An Academic Budget Inspired Raquel Urtasun to Design Affordable Solutions for Self-Driving

LDV Capital is focused on investing in people building visual technology businesses. Our LDV Vision Summit explores how visual technologies leveraging computer vision, machine learning, and artificial intelligence are revolutionizing how humans communicate and do business.

Raquel Urtasun.jpg

Raquel Urtasun is a recipient of the NVIDIA Pioneers of AI Award, three Google Faculty Research Awards, and several more. She lectures at the University of Toronto and the Vector Institute and is the head of Uber ATG, Toronto. At our LDV Vision Summit 2017, she spoke about how autonomous vehicles with human perception will make our cities smarter and better to live in.

It's my pleasure to be here today, and I wanted to introduce who I am just in case you guys don't know.
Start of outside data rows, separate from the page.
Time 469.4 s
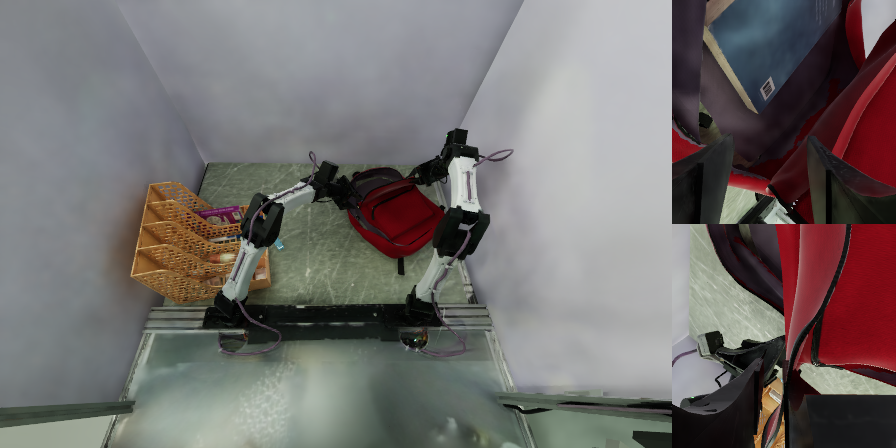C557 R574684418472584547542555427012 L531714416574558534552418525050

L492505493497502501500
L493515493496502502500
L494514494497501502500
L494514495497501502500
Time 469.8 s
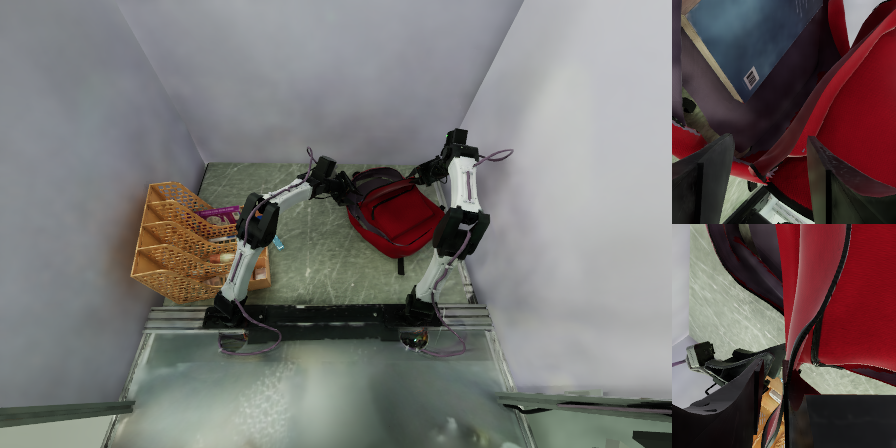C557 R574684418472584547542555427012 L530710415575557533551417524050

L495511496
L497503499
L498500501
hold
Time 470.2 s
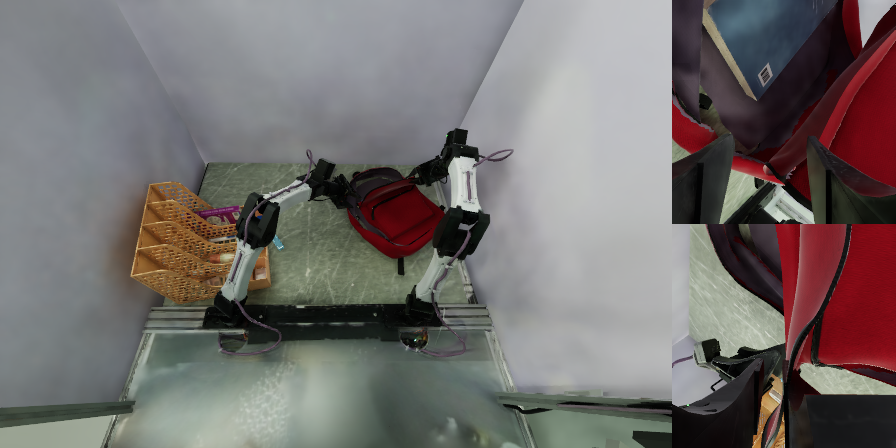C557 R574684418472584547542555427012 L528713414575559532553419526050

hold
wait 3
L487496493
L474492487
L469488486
So I have three jobs, which keeps me quite busy. I am still an academic, one day a week I am I the University of Toronto and the Vector Institute which I co-found with a whole bunch of people that you see in the picture including Geoff Hinton. And the latest greatest news, I guess, as of May 1st 2017, I'm also heading a new lab of Uber ATG in Toronto, so self-driving cars are in Canada now and that's really, really exciting.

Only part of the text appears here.